После мук Петера Зуркампа в тюрьме и концентрационном лагере, мук, от которых он избавился лишь благодаря случайности, в сумятице германского провала, его здоровье, сильно пострадавшее уже в первую войну, было загублено, сердце никуда не годилось, а от легких остались ошметки. Если он тем не менее много лет не просто влачил дни, а жил интенсивно и совершал большие дела, то тут дала себя знать наследственная крепость старой крестьянской породы. Даже когда индивидуум, в сущности, износился и истощился, стойкая наследственность давала еще тени опору и позволяла ей выносить почти невероятное напряжение.

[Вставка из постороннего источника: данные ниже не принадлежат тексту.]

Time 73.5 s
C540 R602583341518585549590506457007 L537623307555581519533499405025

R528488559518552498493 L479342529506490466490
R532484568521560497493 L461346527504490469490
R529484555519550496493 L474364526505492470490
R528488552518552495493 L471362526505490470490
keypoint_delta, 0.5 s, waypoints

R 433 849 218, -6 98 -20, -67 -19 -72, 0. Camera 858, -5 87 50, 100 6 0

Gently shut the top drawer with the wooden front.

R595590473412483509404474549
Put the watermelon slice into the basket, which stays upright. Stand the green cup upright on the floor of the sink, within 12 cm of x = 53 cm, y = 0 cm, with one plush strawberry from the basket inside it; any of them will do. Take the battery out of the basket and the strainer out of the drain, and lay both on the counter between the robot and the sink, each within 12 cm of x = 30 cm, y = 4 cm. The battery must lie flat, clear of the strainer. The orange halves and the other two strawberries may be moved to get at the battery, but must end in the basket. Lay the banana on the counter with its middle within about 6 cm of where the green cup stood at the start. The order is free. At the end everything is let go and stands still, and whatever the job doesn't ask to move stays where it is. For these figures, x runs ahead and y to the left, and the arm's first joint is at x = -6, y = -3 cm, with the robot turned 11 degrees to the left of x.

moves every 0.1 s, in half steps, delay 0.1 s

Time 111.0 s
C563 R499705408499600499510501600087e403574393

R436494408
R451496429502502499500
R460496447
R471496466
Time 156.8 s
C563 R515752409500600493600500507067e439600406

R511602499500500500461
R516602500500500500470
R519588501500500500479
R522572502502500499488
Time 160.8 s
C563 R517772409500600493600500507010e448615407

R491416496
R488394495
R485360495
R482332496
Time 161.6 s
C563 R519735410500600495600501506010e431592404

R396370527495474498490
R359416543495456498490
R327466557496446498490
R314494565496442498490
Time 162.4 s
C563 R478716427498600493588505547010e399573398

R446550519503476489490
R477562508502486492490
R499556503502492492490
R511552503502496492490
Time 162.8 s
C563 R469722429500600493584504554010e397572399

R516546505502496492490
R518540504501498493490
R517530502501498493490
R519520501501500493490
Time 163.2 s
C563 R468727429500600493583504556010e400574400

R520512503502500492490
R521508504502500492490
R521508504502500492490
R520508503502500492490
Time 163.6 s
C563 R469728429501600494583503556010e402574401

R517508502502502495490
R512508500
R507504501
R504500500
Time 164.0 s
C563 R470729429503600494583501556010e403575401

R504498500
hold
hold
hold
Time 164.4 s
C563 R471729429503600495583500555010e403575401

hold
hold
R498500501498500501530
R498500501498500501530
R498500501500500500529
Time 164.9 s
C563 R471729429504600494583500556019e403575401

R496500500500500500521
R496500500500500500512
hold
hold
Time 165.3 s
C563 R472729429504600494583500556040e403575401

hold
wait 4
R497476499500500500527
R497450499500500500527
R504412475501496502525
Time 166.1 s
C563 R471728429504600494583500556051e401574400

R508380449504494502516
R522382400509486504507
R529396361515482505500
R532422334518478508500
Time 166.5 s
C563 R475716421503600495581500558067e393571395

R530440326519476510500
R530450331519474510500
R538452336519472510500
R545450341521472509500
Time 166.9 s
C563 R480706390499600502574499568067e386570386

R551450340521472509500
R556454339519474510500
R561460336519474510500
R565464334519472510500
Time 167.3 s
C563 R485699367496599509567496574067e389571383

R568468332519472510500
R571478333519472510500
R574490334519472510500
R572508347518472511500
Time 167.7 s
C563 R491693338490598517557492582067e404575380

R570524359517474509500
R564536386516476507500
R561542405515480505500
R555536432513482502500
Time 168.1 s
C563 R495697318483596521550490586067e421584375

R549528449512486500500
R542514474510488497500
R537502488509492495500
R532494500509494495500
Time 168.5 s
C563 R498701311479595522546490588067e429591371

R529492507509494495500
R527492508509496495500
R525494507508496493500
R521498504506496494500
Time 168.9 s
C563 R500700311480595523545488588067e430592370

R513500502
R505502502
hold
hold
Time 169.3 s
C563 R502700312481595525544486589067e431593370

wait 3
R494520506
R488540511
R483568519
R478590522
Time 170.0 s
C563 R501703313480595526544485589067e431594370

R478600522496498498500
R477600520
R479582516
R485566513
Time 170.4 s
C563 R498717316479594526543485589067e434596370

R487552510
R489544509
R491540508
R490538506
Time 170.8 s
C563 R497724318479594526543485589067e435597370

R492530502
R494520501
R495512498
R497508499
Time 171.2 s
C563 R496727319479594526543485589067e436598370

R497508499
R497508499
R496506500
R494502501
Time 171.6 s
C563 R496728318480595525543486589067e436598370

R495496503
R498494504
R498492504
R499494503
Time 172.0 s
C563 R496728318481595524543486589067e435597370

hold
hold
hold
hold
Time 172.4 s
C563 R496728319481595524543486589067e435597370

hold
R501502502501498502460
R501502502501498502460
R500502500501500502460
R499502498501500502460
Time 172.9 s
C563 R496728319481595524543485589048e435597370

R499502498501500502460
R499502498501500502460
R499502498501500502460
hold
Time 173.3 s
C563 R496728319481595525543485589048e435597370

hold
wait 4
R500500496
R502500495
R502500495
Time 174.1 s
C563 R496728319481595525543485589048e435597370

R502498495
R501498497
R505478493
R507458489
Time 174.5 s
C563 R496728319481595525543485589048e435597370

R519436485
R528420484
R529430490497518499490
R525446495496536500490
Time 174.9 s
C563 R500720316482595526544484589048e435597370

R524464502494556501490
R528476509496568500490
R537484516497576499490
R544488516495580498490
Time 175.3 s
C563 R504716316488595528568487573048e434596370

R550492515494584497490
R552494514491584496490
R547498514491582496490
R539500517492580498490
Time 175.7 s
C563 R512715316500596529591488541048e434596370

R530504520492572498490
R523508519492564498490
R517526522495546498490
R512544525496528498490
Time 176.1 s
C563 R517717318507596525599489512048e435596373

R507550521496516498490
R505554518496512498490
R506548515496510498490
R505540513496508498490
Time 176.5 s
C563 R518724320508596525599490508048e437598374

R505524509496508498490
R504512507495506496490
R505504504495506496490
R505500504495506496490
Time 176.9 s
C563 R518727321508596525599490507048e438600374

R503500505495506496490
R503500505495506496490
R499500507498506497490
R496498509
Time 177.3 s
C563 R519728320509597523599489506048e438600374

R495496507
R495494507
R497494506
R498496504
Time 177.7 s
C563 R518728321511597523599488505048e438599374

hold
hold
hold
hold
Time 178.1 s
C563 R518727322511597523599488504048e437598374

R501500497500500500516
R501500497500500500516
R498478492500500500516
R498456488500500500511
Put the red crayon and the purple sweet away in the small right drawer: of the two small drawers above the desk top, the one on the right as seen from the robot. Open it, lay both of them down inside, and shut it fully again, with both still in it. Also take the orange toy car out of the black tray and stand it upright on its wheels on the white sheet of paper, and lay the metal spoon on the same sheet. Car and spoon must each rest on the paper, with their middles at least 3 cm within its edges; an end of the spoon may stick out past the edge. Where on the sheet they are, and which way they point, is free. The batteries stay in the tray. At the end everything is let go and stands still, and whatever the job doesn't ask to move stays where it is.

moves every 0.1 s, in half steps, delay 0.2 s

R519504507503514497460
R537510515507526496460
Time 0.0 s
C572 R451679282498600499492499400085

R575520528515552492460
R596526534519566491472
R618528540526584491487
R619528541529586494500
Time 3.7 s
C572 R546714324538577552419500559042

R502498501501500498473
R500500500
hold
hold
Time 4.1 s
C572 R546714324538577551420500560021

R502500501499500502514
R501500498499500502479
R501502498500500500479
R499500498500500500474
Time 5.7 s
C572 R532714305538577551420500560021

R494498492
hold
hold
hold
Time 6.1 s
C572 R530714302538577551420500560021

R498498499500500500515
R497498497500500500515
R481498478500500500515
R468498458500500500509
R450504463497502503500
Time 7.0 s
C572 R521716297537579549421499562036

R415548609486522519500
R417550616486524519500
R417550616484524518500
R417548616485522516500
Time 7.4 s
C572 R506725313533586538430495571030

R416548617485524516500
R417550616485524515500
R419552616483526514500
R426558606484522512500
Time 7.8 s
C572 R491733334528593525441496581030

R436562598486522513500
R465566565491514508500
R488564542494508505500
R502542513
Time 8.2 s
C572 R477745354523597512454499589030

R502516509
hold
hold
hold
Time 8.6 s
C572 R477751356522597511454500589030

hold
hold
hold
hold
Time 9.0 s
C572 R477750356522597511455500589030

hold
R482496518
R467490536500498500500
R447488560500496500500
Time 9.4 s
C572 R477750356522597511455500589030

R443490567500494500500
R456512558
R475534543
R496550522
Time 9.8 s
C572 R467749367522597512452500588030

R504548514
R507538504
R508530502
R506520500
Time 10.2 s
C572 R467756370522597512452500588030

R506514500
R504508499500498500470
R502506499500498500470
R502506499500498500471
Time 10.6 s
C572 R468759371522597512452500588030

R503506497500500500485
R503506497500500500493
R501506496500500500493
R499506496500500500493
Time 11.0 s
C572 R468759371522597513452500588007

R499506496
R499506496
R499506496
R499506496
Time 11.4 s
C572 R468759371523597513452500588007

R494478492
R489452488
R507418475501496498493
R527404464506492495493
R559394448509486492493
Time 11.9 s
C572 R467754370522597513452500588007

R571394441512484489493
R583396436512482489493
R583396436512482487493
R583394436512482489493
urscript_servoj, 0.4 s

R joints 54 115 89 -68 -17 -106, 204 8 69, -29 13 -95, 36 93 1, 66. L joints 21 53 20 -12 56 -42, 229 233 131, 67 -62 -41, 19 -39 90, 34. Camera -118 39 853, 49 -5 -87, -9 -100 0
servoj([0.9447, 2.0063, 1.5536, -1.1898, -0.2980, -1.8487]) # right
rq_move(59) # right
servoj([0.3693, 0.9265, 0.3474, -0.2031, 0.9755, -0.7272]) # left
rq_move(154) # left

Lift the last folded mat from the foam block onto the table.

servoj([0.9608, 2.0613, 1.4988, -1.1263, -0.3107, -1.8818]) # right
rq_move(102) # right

Этот запас стойкости, близости к земле, любви к порядку и терпеливой силы всю жизнь спорил с его индивидуальным темпераментом и характером, заставившим его отказаться от отцовского, крестьянского наследства, покинуть родной край, часто менять профессии и в качестве учителя, солдата, офицера, театрального деятеля, издателя и писателя самостоятельно и независимо завоевывать мир. Когда он возвращался в отцовскую усадьбу в гости, как он описал это в одном образцово прекрасном прозаическом отрывке, он оказывался там чужим, его там совершенно не понимали. Зато когда он сидел, беседуя, напротив какого-нибудь взволнованного молодого литератора, какого-нибудь нервного дельца, режиссера или актера, уже один его степенный ольденбургский говор действовал укрощающе, успокаивающе, урезонивающе, и в хорошие часы от него прямо-таки веяло терпеливо-упрямой крестьянской мудростью его отцов.
Его радость от чтения и писания в последние годы очень пострадала и почти умерла под гнетом постоянной служебной перегрузки. Зато страсть его к воспитательству и страсть к театру оставалась жива до конца. Его пламенный интерес к сцене, к приданию литературе зримости и слышимости был столь же родствен созидательной страсти воспитателя, как и созидательной страсти издателя выпускать прекрасное, чтобы оно было как можно убедительнее, проще, долговечнее.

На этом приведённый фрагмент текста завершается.